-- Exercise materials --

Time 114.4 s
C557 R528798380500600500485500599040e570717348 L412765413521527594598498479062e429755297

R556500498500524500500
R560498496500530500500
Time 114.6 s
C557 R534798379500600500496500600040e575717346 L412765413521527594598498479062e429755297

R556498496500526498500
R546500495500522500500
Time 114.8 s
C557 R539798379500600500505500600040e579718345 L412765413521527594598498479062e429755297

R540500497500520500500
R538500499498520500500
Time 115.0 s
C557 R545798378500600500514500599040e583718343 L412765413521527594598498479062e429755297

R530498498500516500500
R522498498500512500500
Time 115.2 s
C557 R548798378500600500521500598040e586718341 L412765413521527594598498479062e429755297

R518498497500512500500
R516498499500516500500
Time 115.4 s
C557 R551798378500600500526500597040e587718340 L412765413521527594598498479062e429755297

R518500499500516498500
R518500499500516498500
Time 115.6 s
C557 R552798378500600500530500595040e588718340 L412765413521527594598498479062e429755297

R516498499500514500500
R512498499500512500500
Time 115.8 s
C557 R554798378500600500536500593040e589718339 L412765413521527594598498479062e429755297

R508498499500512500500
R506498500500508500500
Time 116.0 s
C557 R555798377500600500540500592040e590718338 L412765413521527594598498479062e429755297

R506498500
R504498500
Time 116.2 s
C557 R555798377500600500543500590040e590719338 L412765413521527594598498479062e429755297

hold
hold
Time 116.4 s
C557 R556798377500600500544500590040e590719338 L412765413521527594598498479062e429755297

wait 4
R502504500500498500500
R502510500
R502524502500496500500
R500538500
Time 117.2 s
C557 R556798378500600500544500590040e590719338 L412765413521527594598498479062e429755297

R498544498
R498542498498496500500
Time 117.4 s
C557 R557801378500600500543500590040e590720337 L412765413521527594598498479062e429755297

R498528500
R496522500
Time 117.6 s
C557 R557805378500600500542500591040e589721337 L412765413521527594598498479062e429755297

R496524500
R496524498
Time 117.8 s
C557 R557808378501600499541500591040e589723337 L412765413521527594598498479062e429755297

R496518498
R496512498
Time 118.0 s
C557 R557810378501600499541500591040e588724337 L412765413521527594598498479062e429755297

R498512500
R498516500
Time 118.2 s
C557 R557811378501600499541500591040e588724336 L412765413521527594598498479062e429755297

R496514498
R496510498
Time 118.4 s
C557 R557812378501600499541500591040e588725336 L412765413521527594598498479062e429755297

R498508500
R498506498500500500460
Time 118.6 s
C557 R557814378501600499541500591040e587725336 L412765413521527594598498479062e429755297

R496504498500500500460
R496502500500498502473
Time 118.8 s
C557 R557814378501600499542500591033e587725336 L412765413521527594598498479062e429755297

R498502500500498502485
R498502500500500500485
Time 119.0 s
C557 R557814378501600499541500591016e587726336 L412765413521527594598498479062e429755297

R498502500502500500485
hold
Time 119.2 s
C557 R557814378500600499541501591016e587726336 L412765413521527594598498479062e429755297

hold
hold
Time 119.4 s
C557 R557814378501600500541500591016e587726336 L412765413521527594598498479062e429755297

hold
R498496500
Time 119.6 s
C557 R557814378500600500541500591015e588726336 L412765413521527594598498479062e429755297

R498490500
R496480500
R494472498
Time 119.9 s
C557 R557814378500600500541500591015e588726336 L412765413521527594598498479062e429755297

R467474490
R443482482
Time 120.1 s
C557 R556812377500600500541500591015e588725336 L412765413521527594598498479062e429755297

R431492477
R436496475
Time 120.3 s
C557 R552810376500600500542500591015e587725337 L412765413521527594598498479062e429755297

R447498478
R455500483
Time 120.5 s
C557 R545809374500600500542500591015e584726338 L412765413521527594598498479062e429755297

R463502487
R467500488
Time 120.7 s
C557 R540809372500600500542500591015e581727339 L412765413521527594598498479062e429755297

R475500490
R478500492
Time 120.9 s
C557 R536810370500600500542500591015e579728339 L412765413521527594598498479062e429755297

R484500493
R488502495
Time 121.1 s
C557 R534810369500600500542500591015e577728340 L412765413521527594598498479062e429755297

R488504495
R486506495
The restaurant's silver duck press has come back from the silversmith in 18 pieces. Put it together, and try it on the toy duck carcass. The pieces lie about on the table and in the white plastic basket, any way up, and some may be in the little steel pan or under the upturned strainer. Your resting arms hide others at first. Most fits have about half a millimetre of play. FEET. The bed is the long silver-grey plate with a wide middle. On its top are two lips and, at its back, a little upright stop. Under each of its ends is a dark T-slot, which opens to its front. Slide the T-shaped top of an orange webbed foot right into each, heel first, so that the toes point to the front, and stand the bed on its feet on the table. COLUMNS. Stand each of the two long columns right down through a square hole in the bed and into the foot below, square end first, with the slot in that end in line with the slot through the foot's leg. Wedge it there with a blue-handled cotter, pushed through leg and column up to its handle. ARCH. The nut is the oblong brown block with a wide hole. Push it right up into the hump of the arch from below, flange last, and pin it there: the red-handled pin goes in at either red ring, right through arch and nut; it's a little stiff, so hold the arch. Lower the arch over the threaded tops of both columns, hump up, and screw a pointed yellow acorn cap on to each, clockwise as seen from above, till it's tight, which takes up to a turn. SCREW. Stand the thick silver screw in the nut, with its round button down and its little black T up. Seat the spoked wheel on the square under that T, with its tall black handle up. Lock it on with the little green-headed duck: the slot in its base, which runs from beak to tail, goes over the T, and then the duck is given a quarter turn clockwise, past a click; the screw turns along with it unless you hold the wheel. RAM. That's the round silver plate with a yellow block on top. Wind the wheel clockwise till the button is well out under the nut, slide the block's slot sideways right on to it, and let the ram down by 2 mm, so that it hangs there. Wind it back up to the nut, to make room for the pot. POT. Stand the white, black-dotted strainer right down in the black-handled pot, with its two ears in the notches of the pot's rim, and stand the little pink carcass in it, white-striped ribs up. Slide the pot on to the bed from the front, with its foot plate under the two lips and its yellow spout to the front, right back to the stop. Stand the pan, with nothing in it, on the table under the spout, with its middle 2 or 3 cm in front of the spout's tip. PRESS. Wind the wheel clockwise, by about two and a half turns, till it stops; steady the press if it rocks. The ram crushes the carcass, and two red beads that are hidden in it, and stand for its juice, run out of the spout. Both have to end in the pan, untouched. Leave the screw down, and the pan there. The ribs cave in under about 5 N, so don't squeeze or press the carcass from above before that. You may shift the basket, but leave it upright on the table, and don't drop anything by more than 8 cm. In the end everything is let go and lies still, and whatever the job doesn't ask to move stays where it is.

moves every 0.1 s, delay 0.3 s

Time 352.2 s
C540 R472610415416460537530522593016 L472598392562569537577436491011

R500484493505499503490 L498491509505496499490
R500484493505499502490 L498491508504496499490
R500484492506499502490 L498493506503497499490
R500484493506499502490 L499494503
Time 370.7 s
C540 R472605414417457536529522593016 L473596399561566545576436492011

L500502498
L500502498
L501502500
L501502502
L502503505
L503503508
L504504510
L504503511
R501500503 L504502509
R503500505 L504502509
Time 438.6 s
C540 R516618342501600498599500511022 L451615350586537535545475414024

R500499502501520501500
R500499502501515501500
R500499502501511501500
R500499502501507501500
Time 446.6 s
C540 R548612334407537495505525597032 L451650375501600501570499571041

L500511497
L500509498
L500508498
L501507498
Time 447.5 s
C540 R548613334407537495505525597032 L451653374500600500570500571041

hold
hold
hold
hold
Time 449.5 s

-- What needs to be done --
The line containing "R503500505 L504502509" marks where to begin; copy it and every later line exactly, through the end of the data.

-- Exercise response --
R503500505 L504502509
Time 438.6 s
C540 R516618342501600498599500511022 L451615350586537535545475414024

R500499502501520501500
R500499502501515501500
R500499502501511501500
R500499502501507501500
Time 446.6 s
C540 R548612334407537495505525597032 L451650375501600501570499571041

L500511497
L500509498
L500508498
L501507498
Time 447.5 s
C540 R548613334407537495505525597032 L451653374500600500570500571041

hold
hold
hold
hold
Time 449.5 s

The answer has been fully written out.